I've decided option three makes sense as it also speeds up repeated invalid token requests. OTOH - it opens up possibility of cache filling attacks using randomly generated tokens. It is disputable if that is a bigger problem than overloading CPU with eg. JWTs signed with random key.

It looks to me option 4 would be the best compromise because it would prevent filling up cache with random garbage but would offload signature validation. I haven't implemented it as I don't know how to split parsing and signature validation with JOSE.

WDYT?

wolfgangwalther · 2025-05-16T18:32:28Z

It looks to me option 4 would be the best compromise because it would prevent filling up cache with random garbage but would offload signature validation. I haven't implemented it as I don't know how to split parsing and signature validation with JOSE.

Parsing a JWT is really simple. Split on ., decode the first and second part as base64 - the result are two JSON objects, one the header, the other the payload.

The parser that is used for jose-jwt is here: https://hackage.haskell.org/package/jose-jwt-0.10.0/docs/src/Jose.Internal.Parser.html#jwt - it's internal, so I don't think you can use it.
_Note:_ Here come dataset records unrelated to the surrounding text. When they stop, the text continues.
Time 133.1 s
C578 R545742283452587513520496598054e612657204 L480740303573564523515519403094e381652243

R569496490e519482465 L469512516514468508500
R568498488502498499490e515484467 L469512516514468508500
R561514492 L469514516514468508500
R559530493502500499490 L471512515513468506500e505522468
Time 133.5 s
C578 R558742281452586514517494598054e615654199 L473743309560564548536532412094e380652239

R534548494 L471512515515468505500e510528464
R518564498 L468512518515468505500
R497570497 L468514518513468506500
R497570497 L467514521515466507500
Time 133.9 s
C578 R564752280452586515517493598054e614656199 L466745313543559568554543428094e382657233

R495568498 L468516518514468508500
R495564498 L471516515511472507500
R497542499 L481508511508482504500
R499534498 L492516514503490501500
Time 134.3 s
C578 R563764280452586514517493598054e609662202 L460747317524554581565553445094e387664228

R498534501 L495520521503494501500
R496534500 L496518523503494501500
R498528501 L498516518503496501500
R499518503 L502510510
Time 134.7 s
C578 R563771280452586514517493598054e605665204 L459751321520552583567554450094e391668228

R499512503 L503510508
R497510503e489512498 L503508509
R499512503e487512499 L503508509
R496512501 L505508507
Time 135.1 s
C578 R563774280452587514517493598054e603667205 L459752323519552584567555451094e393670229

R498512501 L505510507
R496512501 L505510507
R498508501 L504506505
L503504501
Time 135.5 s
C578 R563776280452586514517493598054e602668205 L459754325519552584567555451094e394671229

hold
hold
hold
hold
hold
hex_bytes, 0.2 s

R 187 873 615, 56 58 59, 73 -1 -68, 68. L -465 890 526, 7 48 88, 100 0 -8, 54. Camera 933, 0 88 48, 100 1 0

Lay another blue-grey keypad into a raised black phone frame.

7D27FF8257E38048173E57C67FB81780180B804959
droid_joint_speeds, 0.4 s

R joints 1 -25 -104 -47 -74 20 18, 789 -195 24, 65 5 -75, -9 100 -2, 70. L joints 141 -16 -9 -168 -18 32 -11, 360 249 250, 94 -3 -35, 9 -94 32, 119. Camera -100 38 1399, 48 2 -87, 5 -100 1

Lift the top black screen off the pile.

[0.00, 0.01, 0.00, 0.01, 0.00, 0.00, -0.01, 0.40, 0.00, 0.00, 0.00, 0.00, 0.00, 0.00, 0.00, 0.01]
But do we really need to? Parsing a JWT is really simple - but creating parseable tokens, with invalid signatures is just as easy. So I don't really see the additional value of option 4 vs option 3. If somebody wants to fill the cache, they can do so easily.

mkleczek · 2025-05-16T19:46:28Z

Very interesting! 👀 👀

It also provides usage stats (ie. hit ratio, evictions count, size)

Maybe we could expose those as metrics.

@steve-chavez

Done. Three new counters are provided:

total number of cache lookups
total number of cache hits
total number of cache evictions

mkleczek · 2025-05-17T06:54:07Z

But do we really need to? Parsing a JWT is really simple - but creating parseable tokens, with invalid signatures is just as easy. So I don't really see the additional value of option 4 vs option 3. If somebody wants to fill the cache, they can do so easily.

Indeed - any random bytes are a signature that consumes CPU to validate.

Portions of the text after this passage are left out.